Journée sans écran, sans réseau, sans téléphone. Journée sous cloche à l’abri du monde et des salauds. Tournée générale de riz au lait vanillé, de mousse au chocolat et de cake aux poires. On a tous besoin de se requinquer. Je fais mine que je vais bien, que je suis repartie au combat, sauf que c’est faux. Je n’y arrive pas. Papa trouve sans doute qu’on risque tous de mourir de faim et propose, en plus, de faire du pain perdu à ta façon. C’est une idée fixe chez lui, Annie. Mais je ne peux rien avaler. Papa s’aperçoit bien que j’ai le moral dans les chaussettes et une humeur de chien. Il essaie ce qu’il peut, mais aucun mot, aucun sourire, aucune cuillerée sucrée ne suffit à contrer les ombres qui occupent le terrain. Trop de cauchemars cette nuit. Trop de poursuites effrénées dans mes rêves, d’impasses, d’individus dangereux. Trop d’angoisses. Aucune ne s’est dissipée sous le soleil qui s’étire de tout son long à l’horizon. Aucune image n’a disparu. Je ne suis pas encore sortie de ma nuit.
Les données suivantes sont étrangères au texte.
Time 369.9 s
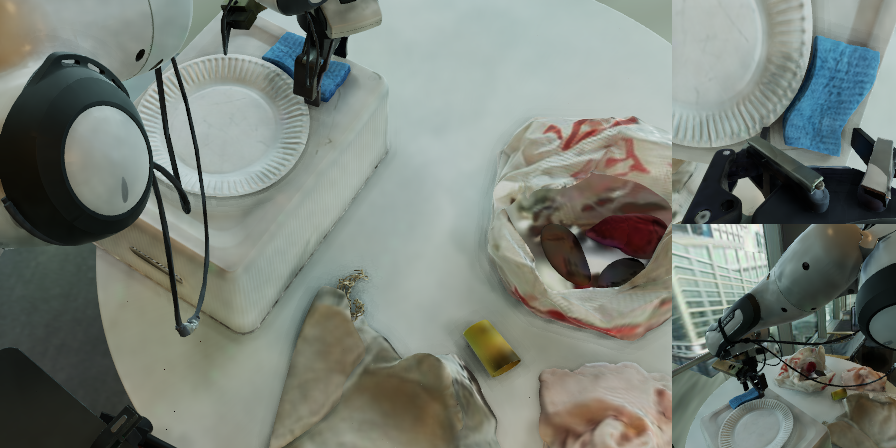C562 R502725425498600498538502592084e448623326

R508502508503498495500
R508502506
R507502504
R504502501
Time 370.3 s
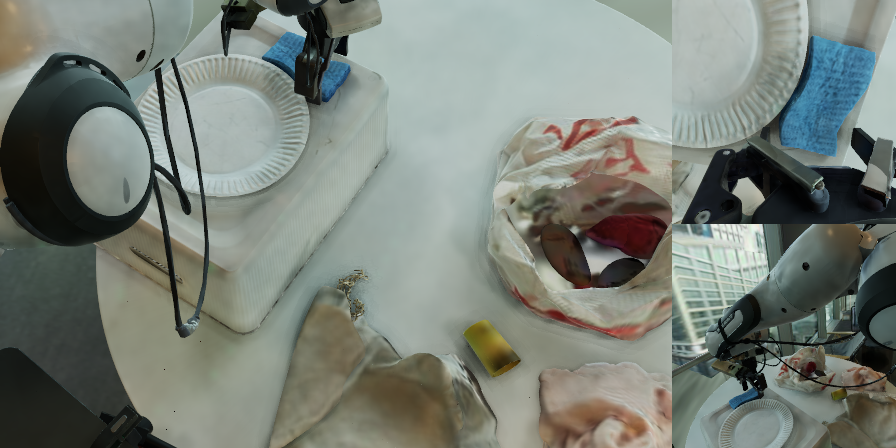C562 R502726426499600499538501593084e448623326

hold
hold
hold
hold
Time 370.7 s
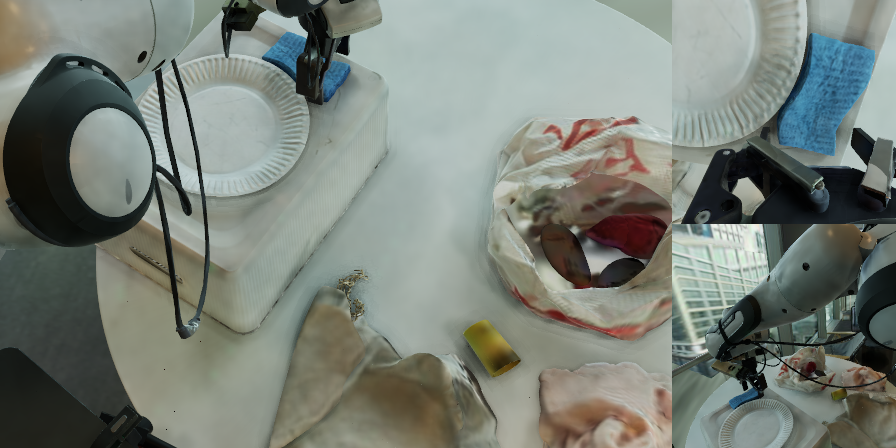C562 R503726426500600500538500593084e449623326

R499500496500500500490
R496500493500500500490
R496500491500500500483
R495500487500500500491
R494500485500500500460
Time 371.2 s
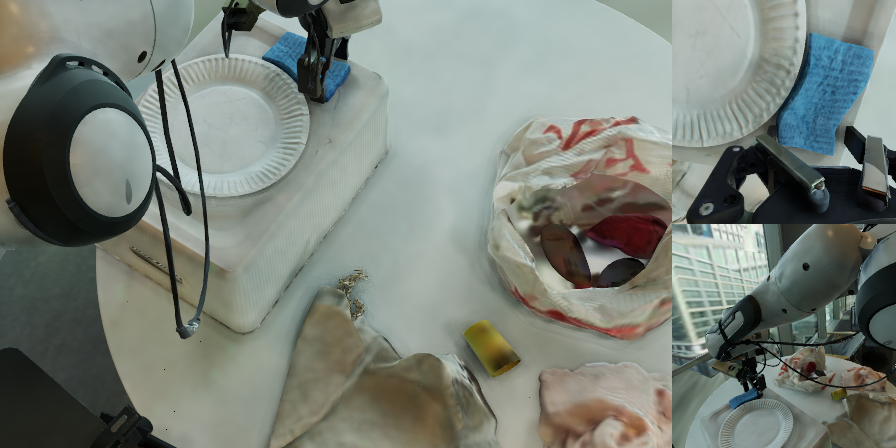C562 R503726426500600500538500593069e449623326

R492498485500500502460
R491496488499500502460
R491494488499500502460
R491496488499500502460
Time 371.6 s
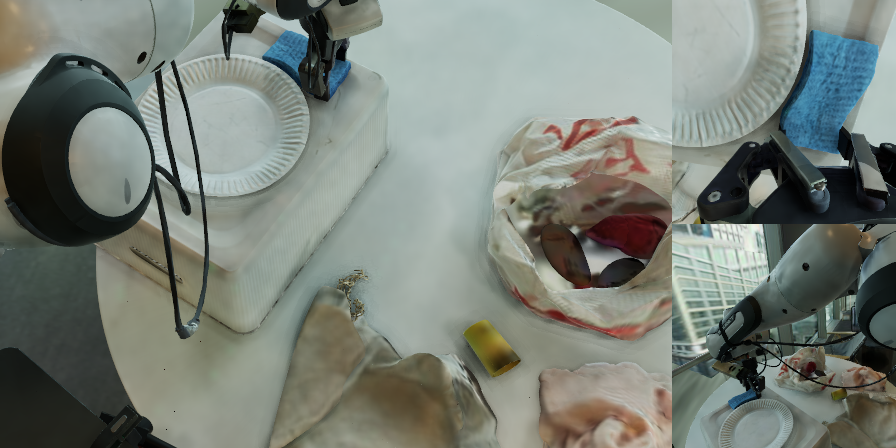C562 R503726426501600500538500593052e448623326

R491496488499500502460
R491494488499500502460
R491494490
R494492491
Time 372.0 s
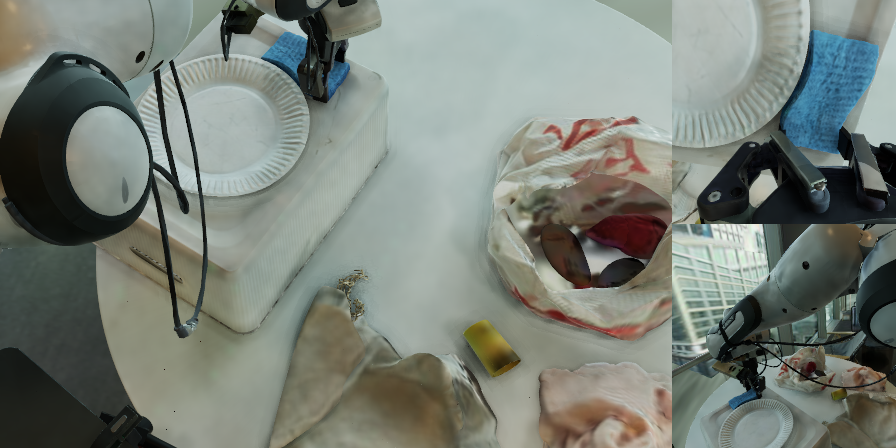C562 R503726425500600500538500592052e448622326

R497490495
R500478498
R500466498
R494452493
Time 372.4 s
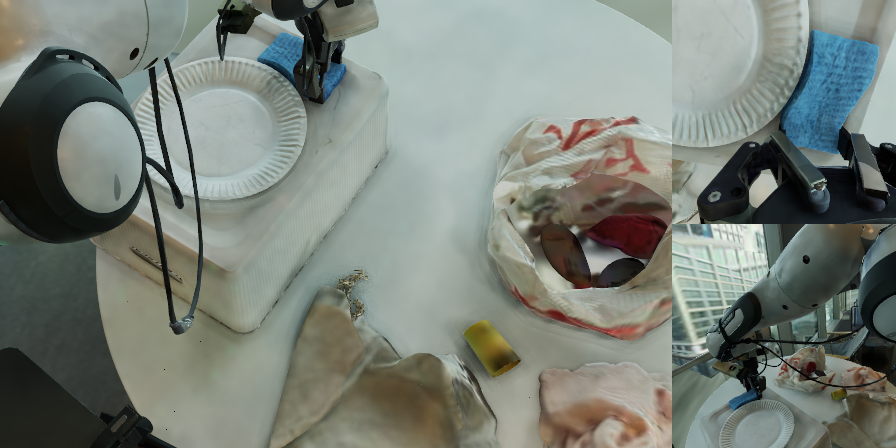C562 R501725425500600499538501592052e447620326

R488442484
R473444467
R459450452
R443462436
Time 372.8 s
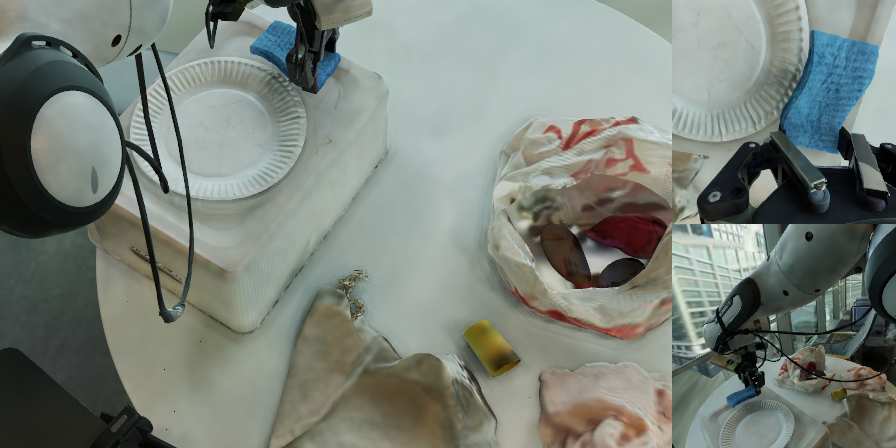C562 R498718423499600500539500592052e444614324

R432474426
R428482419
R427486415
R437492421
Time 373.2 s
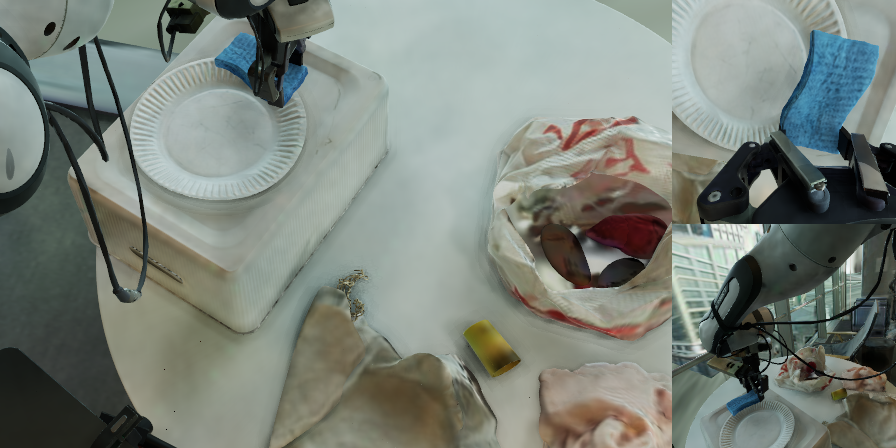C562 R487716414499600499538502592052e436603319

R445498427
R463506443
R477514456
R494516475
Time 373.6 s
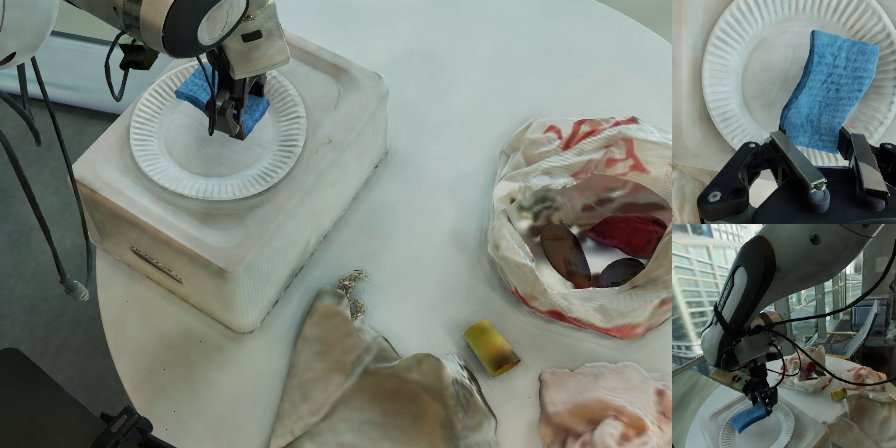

Des types continuent de cogner ma tête contre des murs en brique qu’il faudrait escalader, transpercer, mais j’en suis incapable, trop hauts, trop lisses, pas d’aspérités sous mes ongles cassés. Brusquement, on tire sur mes habits, on tire sur un fil et ma peau nue apparaît et le fil s’enroule autour de la bobine bientôt pleine. Acculée, je me recroqueville. Il faudrait avoir assez de cheveux pour qu’ils recouvrent la moindre parcelle de chair. Terrorisée, je voudrais me cacher. Dissimuler mon corps, l’empaqueter, le jeter. Pas besoin de miroir pour voir ce qui déborde, ce qui dépasse, et, pire, pour deviner ce qui se terre, ce qui se niche.
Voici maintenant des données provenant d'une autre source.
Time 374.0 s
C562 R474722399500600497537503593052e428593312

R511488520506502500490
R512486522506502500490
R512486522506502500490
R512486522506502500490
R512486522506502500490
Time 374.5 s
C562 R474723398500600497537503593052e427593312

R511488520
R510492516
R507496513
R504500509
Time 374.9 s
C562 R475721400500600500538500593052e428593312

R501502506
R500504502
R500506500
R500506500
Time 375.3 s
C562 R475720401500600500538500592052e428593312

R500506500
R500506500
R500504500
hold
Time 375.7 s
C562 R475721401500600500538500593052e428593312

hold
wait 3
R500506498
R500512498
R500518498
Quand on pose ses yeux sur une fille, est-ce qu’on ne voit que ça, son sexe sous ses vêtements ? Et quand on lui parle, c’est pareil, est-ce que sa bouche n’est qu’un organe sexuel ? Et son cerveau, est-ce qu’il ne sert qu’à ça ? Est-ce que ses mots ne sont que du bruit dont on se contrefiche, surtout s’ils sont tranchants comme des couteaux et qu’il est préférable de les limer ? Est-ce que parler quand on est une fille, c’est toujours prendre le risque d’être ramenée à un état d’objet sexuel ? Est-ce qu’une femme ne se résume qu’à un vagin et deux seins, une paire de fesses aussi ? Est-ce qu’il existe encore des hommes pour considérer que l’esprit, l’intelligence sont en trop quand on est de genre féminin ?
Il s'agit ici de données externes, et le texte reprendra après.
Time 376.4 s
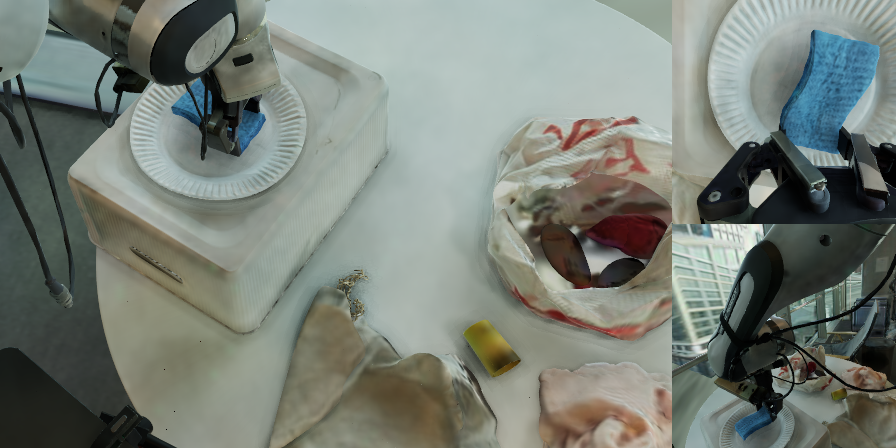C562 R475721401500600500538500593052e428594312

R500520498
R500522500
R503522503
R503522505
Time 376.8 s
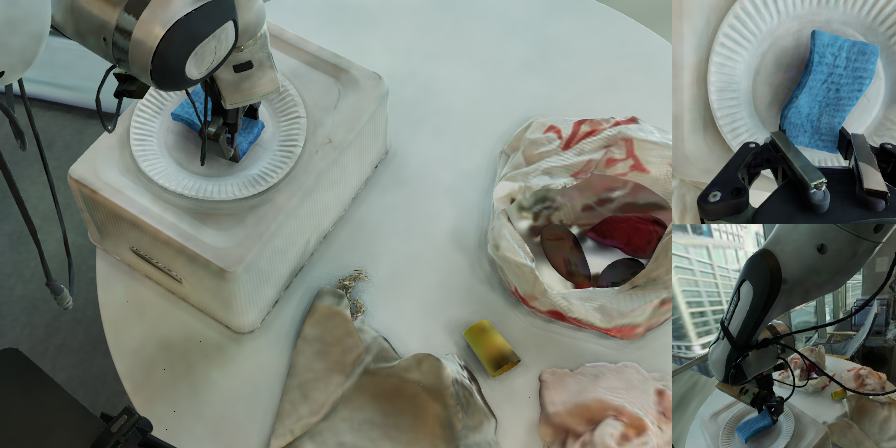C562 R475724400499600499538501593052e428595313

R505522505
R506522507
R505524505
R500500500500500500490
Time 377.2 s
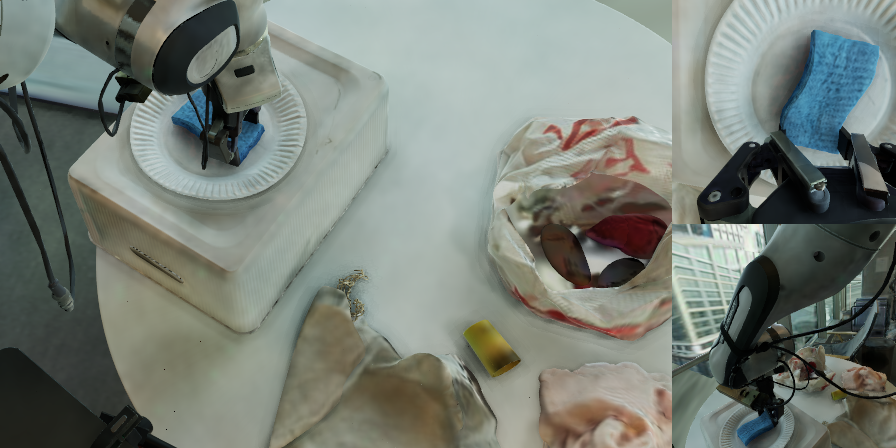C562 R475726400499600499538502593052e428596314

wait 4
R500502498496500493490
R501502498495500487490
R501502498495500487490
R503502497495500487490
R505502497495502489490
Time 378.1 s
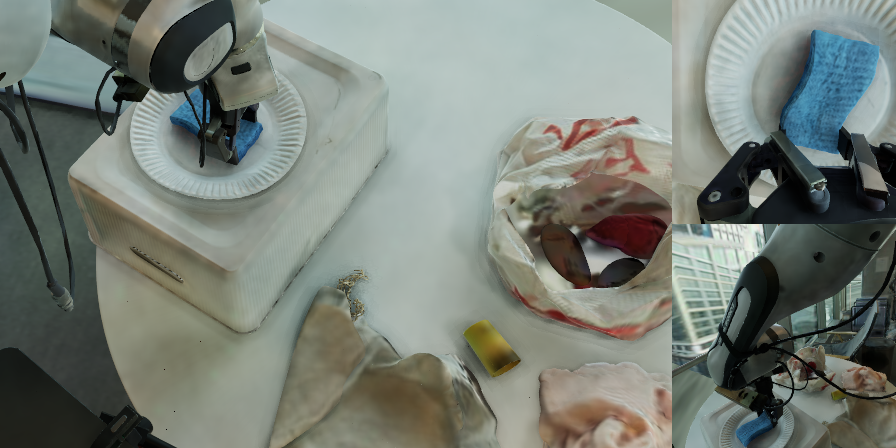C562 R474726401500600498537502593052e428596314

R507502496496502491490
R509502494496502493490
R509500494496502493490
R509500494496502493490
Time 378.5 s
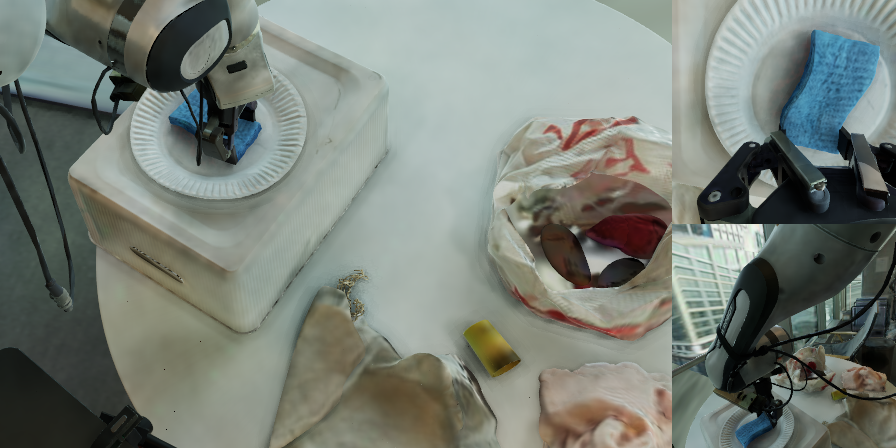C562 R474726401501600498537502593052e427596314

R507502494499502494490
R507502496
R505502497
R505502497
Je te regarde Annie sur la photo à bords dentelés que j’ai posée devant moi. Tu as mon âge sur cette photo, un polo à col Claudine et une jupe plissée qui te descend sous les genoux. Silhouette longue et sage. Mains posées sur une balustrade. Tes doigts longs et fins semblent pianoter sur la barre métallique. Tes cheveux noirs ondulent sur tes épaules, une masse crêpée et moutonnant sur le dessus à la mode de l’époque. Tu as les traits doux et le regard mélancolique. Je reconnais la blancheur de ta peau, mais pas cette minceur qui te fait flotter dans ta jupe. Tu n’étais plus une fillette et je te trouve, malgré tout, un air juvénile, comme si l’enfance avait persisté chez toi. Peut-être que je me fais des idées. Tu ne paraissais encore rien connaître de l’existence, mais la tristesse que je lis dans tes yeux semblait prédire l’avenir. Tu avais déjà rencontré ton mari, le fils de tes voisins, à cette époque-là. Vous vous étiez mariés l’année d’après avec l’autorisation de vos parents respectifs car vous n’aviez pas encore l’âge de la majorité qui était de vingt et un ans à cette époque-là.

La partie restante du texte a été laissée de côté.